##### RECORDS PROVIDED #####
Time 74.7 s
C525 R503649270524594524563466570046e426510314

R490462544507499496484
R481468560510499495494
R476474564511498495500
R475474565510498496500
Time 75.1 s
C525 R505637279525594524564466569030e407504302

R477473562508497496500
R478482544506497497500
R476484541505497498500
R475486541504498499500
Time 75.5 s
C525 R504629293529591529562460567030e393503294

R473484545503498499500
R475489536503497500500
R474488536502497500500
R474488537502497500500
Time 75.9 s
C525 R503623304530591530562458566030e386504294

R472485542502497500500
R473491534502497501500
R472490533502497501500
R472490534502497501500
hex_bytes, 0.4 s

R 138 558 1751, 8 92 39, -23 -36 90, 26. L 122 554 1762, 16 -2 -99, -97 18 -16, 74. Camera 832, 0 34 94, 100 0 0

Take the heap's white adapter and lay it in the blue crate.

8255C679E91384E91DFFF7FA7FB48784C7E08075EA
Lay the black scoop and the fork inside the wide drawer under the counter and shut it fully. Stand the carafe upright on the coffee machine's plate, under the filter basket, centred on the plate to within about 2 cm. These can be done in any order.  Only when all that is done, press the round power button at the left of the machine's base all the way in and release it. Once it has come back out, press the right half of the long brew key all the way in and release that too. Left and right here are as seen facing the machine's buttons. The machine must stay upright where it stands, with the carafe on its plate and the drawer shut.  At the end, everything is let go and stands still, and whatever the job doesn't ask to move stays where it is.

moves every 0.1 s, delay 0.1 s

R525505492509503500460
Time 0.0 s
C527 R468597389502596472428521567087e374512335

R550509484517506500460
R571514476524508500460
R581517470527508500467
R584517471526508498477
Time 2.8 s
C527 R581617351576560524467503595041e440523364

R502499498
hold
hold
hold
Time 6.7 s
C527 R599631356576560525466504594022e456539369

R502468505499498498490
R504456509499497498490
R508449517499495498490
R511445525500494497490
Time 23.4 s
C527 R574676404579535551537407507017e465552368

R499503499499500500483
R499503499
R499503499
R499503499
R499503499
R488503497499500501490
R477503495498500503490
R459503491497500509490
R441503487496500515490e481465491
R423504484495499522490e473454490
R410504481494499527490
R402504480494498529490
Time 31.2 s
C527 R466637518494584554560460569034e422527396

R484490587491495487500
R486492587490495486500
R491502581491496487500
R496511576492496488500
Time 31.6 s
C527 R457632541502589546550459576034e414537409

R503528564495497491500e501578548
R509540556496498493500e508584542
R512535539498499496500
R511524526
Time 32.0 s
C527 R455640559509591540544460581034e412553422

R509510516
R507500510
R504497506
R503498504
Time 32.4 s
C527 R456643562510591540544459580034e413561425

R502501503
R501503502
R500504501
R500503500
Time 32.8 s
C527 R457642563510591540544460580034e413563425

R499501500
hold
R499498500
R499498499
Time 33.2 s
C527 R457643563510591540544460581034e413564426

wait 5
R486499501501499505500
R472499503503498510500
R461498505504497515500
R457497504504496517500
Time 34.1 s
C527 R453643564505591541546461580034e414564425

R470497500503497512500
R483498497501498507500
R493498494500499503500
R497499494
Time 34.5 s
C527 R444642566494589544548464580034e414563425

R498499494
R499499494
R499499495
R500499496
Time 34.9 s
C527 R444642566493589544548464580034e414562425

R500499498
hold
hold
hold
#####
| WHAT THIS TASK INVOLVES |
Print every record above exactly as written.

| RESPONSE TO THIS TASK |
Time 74.7 s
C525 R503649270524594524563466570046e426510314

R490462544507499496484
R481468560510499495494
R476474564511498495500
R475474565510498496500
Time 75.1 s
C525 R505637279525594524564466569030e407504302

R477473562508497496500
R478482544506497497500
R476484541505497498500
R475486541504498499500
Time 75.5 s
C525 R504629293529591529562460567030e393503294

R473484545503498499500
R475489536503497500500
R474488536502497500500
R474488537502497500500
Time 75.9 s
C525 R503623304530591530562458566030e386504294

R472485542502497500500
R473491534502497501500
R472490533502497501500
R472490534502497501500
hex_bytes, 0.4 s

R 138 558 1751, 8 92 39, -23 -36 90, 26. L 122 554 1762, 16 -2 -99, -97 18 -16, 74. Camera 832, 0 34 94, 100 0 0

Take the heap's white adapter and lay it in the blue crate.

8255C679E91384E91DFFF7FA7FB48784C7E08075EA
Lay the black scoop and the fork inside the wide drawer under the counter and shut it fully. Stand the carafe upright on the coffee machine's plate, under the filter basket, centred on the plate to within about 2 cm. These can be done in any order.  Only when all that is done, press the round power button at the left of the machine's base all the way in and release it. Once it has come back out, press the right half of the long brew key all the way in and release that too. Left and right here are as seen facing the machine's buttons. The machine must stay upright where it stands, with the carafe on its plate and the drawer shut.  At the end, everything is let go and stands still, and whatever the job doesn't ask to move stays where it is.

moves every 0.1 s, delay 0.1 s

R525505492509503500460
Time 0.0 s
C527 R468597389502596472428521567087e374512335

R550509484517506500460
R571514476524508500460
R581517470527508500467
R584517471526508498477
Time 2.8 s
C527 R581617351576560524467503595041e440523364

R502499498
hold
hold
hold
Time 6.7 s
C527 R599631356576560525466504594022e456539369

R502468505499498498490
R504456509499497498490
R508449517499495498490
R511445525500494497490
Time 23.4 s
C527 R574676404579535551537407507017e465552368

R499503499499500500483
R499503499
R499503499
R499503499
R499503499
R488503497499500501490
R477503495498500503490
R459503491497500509490
R441503487496500515490e481465491
R423504484495499522490e473454490
R410504481494499527490
R402504480494498529490
Time 31.2 s
C527 R466637518494584554560460569034e422527396

R484490587491495487500
R486492587490495486500
R491502581491496487500
R496511576492496488500
Time 31.6 s
C527 R457632541502589546550459576034e414537409

R503528564495497491500e501578548
R509540556496498493500e508584542
R512535539498499496500
R511524526
Time 32.0 s
C527 R455640559509591540544460581034e412553422

R509510516
R507500510
R504497506
R503498504
Time 32.4 s
C527 R456643562510591540544459580034e413561425

R502501503
R501503502
R500504501
R500503500
Time 32.8 s
C527 R457642563510591540544460580034e413563425

R499501500
hold
R499498500
R499498499
Time 33.2 s
C527 R457643563510591540544460581034e413564426

wait 5
R486499501501499505500
R472499503503498510500
R461498505504497515500
R457497504504496517500
Time 34.1 s
C527 R453643564505591541546461580034e414564425

R470497500503497512500
R483498497501498507500
R493498494500499503500
R497499494
Time 34.5 s
C527 R444642566494589544548464580034e414563425

R498499494
R499499494
R499499495
R500499496
Time 34.9 s
C527 R444642566493589544548464580034e414562425

R500499498
hold
hold
hold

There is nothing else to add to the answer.